Extract annotations from CVAT XML file into mask files in Python

An approach to get mask files from the data contained in the CVAT XML

Oleksii Sheremet
Towards Data Science

--

The Computer Vision Annotation Tool (CVAT) is a well-known image annotation tool. The results of the data labelers work can be imported in XML file. This XML file contains all the necessary information about the markup. However, for image segmentation task it is necessary to have masks in the form of image files (JPEG, GIF, PNG, etc.). In other words, having the markup coordinates in the CVAT XML file, you need to draw the corresponding masks.

Image is created by Oleksii Sheremet with Adobe Photoshop

If the data labelers worked with images in a higher resolution than it is supposed to be used for training, then the task will become more complicated.
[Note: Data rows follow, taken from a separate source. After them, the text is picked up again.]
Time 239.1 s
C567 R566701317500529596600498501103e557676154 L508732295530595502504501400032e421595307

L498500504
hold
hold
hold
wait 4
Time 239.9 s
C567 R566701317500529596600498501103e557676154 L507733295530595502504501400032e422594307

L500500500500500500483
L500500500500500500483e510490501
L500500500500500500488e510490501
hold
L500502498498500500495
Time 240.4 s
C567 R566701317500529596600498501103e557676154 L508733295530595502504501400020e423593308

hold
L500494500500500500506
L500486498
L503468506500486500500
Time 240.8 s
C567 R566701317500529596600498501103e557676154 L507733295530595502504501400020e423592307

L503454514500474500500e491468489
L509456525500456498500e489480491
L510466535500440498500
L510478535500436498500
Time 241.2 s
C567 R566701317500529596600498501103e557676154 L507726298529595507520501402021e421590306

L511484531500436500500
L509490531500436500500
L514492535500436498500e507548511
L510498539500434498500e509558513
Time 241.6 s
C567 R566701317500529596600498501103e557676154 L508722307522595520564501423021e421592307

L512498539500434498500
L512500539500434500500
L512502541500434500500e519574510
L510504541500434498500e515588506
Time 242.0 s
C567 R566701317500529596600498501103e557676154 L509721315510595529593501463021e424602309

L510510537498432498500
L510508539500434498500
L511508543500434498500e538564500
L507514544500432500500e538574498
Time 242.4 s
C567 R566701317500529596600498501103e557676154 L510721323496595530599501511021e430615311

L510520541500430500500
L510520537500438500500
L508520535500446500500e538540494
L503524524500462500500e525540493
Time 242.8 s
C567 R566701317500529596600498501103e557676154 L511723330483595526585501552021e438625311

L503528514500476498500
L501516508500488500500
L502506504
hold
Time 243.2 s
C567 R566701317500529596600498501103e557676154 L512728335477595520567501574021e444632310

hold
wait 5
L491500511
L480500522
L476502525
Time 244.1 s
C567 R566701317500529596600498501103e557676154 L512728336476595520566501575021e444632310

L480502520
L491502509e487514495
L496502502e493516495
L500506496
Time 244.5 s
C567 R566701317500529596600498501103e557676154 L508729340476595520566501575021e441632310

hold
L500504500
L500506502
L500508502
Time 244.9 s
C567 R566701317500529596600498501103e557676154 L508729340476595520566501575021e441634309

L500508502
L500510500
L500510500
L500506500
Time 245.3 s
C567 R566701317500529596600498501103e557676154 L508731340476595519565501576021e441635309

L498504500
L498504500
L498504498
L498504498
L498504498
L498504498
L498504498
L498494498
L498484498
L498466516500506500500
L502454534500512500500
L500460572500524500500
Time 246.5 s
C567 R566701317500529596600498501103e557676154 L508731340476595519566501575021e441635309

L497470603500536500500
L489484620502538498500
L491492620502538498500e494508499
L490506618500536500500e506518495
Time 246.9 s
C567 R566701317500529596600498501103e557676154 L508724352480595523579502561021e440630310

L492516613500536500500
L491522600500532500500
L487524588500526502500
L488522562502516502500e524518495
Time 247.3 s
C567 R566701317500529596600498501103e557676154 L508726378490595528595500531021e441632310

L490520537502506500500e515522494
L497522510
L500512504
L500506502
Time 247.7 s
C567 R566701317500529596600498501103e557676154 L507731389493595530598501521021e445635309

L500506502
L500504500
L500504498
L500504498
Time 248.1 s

It is necessary to take into account the influence of the image compression factor on the numerical values of the cue points presented in the XML file.

All code for extracting annotations is implemented as a script in Python. The lxml library is used for parsing XML. It is a fast and flexible solution for handling XML and HTML markup The lxml package has XPath and XSLT support, including an API for SAX and an API for compatibility with C modules.

The tqdm package is used as a progress bar to illustrate the processing of a large number of files.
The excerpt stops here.